The reasoning behind this abhorrence of aging escapes me. My entire experience here on Planet Earth was lived at the same moment—the one in which I am aware. Age has rarely meant anything to me.

At age twelve, people treated me as 19-20. When nineteen came along, people assumed I was in my mid-20’s. By the time my 30’s arrived, most of my friends were in their early 20’s. Even now, I have few real friends my own age. I know plenty of people in their 50’s and 60’s, but those whom I call true friends are of all ages, from the very young to those in their late seventies and older.

It’s always been my contention that age is only a marker for statistical purpose. The body may have tell-tale signs of wear and tear. But the me operating this body has no age, except the one I inside my head.

The question which needs to be posed to a person is: If you’re so unhappy to reach your current age that you need to reconstruct your body to hide your experience, is reconstruction likely to erase your unhappiness?

Does one’s happiness depend on the physical representation of the person inside? After all, our bodies are only the vessels, which carry us around on this planet. Is our preoccupation with conforming to culture’s definition of beauty the only path to self-satisfaction and acceptance? Must we all be life-sized, unrealistic Barbie’s and Ken’s in order to be accepted as vital, beautiful, and worthwhile? If so, aren’t we all waving a white flag; surrendering our individuality and uniqueness in favor of a cultural impossibility?

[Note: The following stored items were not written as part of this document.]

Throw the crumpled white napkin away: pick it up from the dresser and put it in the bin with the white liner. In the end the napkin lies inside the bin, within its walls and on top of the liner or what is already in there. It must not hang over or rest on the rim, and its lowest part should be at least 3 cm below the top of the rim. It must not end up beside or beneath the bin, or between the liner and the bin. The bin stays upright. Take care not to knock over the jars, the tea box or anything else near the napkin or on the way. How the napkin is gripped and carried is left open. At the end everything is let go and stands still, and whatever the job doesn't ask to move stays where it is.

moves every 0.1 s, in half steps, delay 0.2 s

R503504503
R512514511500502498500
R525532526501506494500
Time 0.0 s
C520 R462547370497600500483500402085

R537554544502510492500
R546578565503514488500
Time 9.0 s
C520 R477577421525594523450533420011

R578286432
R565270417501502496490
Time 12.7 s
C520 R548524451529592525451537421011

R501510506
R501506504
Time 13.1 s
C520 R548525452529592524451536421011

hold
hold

Writers deal with this issue each time they develop a character, put together narrative description, or poetry. We devote much time and page space to beauty in one form or another. Have you ever wondered just how deeply our brains’ hard-wiring goes, if all cultures, races, and ages consider this one aspect of life as this important?

What do you think about our demand for physical perfection and beauty? I’m looking for opinions on this topic. Are we the total of our body parts, or do we have an innate value and beauty than has nothing to do with our outer shells?

You tell me. Leave a comment. Take a stand.

A bientot,

Claudsy

 

  1. May 23, 2012 at 1:20 pm

    To be young Claudsy….how deep in our culture does this yearning go? When I was a kid, I was fascinated by Ponce De Leon’s search for the fountain of youth in Florida (isn’t that why the snowbirds go there?)

    I’m pretty good at accepting my age; but popular culture wants me to strive to be young: “60 is the new 30.” Youth-craving expressions like that make snake oil salespeople who peddle “youth” salivate like Pavolv’s dogs!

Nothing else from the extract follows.